= W5XA =

Former experimental television station

W5XA OR W9XX was an experimental television station broadcast in Shreveport, Louisiana from 1929 to 1934.

==History==
W5XA originally began as W9XX and began broadcasting on 1604 kHz with 100 watts power as a radio station. In September 1930, it was licensed to Rev. Lannie W. Stewart, in Carterville, Missouri. In October 1931, the station was apparently sold to Paul L. Carriger, and moved to Shreveport. The next month the frequency was changed to 1594 kHz, and a number of shortwave frequencies were authorized.
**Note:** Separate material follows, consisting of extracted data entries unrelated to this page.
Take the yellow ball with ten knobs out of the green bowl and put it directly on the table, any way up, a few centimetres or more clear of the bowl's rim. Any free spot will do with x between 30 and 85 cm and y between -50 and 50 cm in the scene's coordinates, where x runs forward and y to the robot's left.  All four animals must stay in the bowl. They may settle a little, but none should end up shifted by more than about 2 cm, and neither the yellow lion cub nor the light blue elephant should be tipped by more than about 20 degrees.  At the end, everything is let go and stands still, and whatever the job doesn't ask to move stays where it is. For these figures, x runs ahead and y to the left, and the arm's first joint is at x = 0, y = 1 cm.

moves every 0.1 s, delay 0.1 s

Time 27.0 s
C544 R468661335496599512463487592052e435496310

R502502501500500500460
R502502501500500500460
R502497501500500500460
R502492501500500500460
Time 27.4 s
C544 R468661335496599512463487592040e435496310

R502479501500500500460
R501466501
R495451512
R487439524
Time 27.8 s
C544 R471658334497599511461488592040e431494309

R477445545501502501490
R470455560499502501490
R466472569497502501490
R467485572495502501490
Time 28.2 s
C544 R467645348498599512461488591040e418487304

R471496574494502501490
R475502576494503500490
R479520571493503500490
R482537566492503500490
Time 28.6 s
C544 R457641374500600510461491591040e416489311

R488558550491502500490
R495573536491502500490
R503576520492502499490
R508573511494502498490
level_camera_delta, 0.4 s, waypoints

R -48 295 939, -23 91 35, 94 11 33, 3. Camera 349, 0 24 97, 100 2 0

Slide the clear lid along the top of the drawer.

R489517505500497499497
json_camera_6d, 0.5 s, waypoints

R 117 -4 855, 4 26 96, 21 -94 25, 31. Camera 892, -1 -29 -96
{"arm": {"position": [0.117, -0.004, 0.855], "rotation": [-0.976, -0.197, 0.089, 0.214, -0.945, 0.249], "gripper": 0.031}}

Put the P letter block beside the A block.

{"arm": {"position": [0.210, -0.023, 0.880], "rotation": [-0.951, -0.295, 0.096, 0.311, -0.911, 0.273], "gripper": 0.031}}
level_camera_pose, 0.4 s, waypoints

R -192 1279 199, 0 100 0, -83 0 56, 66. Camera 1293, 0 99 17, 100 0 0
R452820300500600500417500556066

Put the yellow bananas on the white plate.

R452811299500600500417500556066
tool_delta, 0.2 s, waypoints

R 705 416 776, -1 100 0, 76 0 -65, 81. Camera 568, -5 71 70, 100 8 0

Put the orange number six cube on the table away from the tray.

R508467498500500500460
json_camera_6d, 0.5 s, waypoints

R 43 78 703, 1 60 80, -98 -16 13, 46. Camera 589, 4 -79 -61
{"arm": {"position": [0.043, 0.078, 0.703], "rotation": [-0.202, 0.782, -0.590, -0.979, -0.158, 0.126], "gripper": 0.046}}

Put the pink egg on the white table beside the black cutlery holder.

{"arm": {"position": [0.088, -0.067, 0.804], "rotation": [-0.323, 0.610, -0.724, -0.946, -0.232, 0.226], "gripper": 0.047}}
The call sign was changed to W5XA. The station officially went on the air on January 11, 1932, with both audio and video transmissions. The audio was transmitted on 1594 kHz and the video on the 160 meter amateur radio band.

Newspaper accounts, and the recollection of W. E. Antony, a radio pioneer who was involved in the station, say that TV broadcasting started in 1929. The equipment shown below dates from 1932, so another camera must have been used, probably a home made one.

The call-sign for the television station was listed in newspapers as W9XX, however, it is likely that the confusion came from a photo of a station a microphone, purchased as part of the station in Carterville, with W9XX on it. Paul L. Carriger gave up on TV in 1934 as money and interest had become scarce during The Great Depression.

The station broadcast with 45 horizontal scanning lines, and 15 frames per second.